They’re sleek, sexy and, oh, so fast. Catch Porsche show at Tacoma car museum
Some people collect comic books. Rick Danielson and Scott Miller collect Porsches — the coveted, sleek, high performance German sports car that has captivated its fans for 75 years.
Danielson of Graham has 10 Porsches and Kent resident Miller has seven. Both men have cars in a new exhibit at LeMay — America’s Car Museum in Tacoma. “Porsche at 75” is on view at the museum for the next year and features a collection of about 20 cars, almost all of them on loan from collectors like Miller and Danielson.
At 75, the Porsche brand could be considered a senior citizen, but the cars the automaker produces roll back the clock every year with models that look like they deserve a speeding ticket while parked.
While there are a few late-model cars in the LeMay show, most are vintage like Miller’s. His silver 1955 356 Speedster is one of the first a visitor to the museum will encounter. It exudes class. Miller and his father bought it less than a year ago.
“It’s been the top car on our list,” he said. “Just because of its beauty. The rarity.”
Let’s get this out of the way early: Porsche is a two-syllable word, not “porsh”.
LeMay’s collections manager Tim Willard said the cars will rotate in and out during the year-long run of the show. The emphasis is on older models, including early 911s. But, there are what he calls “odd boys” in the exhibit like a 914, a collaboration between Porsche and Volkswagen.
Porsche has an impressive racing pedigree as illustrated by a couple of vehicles in the show, including Danielson’s 1956 Porsche 356 A Rally that was raced in the La Carrera-Panamericana revival rally. Nearby is a streamlined 1968 Porsche 908 that was an entry in that year’s World Sportscar Championship.
Some models have airfoils and others, like the 911, have their trademark rear wings.
Porsche’s airfoils are the real deal, Willard said, unlike some after-factory kits that are more for looks than performance.
“You know, wearing high heels doesn’t necessarily make you a supermodel,” he said.
If you take a peek under the hood of a Porsche, you’re likely to find luggage or spare tire. The rear-mounted engines are remarkably simple and easy to work on, Danielson said. Miller prefers to leave his engine work to the professionals.
“It’s the engineering and the connection you get to the road, and the handling,” Danielson said while visiting the museum last week with his wife, Sally. “The driving experience can be exhilarating and fulfilling.”
Older models, which lack power steering and weigh in at around 1,700 pounds, give the driver a direct connection to the suspension and ultimately the road, he said.
“Whether the car is 70 years old to the last five years, Porsche has done a incredible job of just keeping up with new technology and making the driving experience unique,” Danielson said.
Miller grew up poring over Auto Trader magazine with his father, Stephen. They started collecting Ford Mustangs. But things changed in 2001 with the purchase of their first Porsche.
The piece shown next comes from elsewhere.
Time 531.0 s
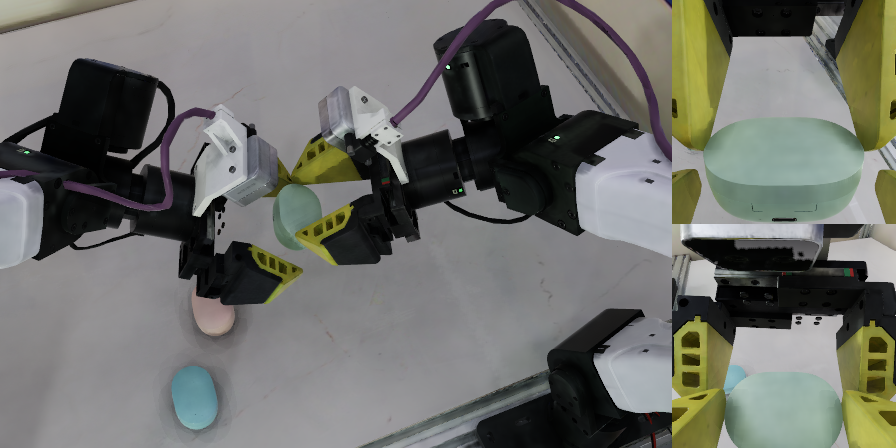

“We were kind of done with Mustangs and gravitated toward Porsches,” Miller said. “It was the look, the performance, engineering.”
Miller’s and his father’s collection ranges from 1955 to a 2014 Cayenne — his mother’s favorite car.
The Danielsons focus on 356 models prior to 1965 although they do have a 2014 Cayenne.
While owners often repaint their vintage cars during restoration, the Danielsons took one of their Porsches a step farther. They arrived at the museum in a 1965 Porsche 356 painted with the images of American national parks. They’ve driven it to 39 states and five Canadian provinces.
You don’t need to have mechanical know-how to own a Porsche, but it helps. Danielson assembled one of his cars from scattered pieces.
“Lots of boxes of things,” Sally Danielson said.
The Danielsons have a 10-car garage on their property with a hydraulic lift. Miller stores his collection in several locations and buildings, including a converted goat barn.
The Danielsons have paid as little as $5,200 for a Porsche and as much as $150,000. A brand new top-of-the-line Porsche 911 can reach as high as $228,000 from a dealer, but the model starts at $106,000.
Vintage cars were more attainable about 15 years ago, Miller said. Their values have exceeded inflation.
“I think there’s been a focus on collector cars, in general,” Danielson said. “I think some people look at them as investments.”
Aside from their fellow Porsche owner camaraderie, the Danielsons enjoy the reactions they get from the general public, particularly when they are driving their muralized 356.
“It always brings out people who recognize what it is,” Sally Danielson said. “When we go to national parks and there are people from Europe and they know exactly what that car is, they’ll come up and they’re just all over it. They want to talk to you. They want to sit in it.”
If you go
What: “Porsche at 75”.
Where: LeMay — America’s Car Museum, 2702 East D St., Tacoma.
When: 10 a.m.-5 p.m. Thursday–Monday.
Admission: Adults (18-64): $18; youth (5-17): $14, seniors (Age 65+): $16, Military/Veteran: $16; children (4 and under): free.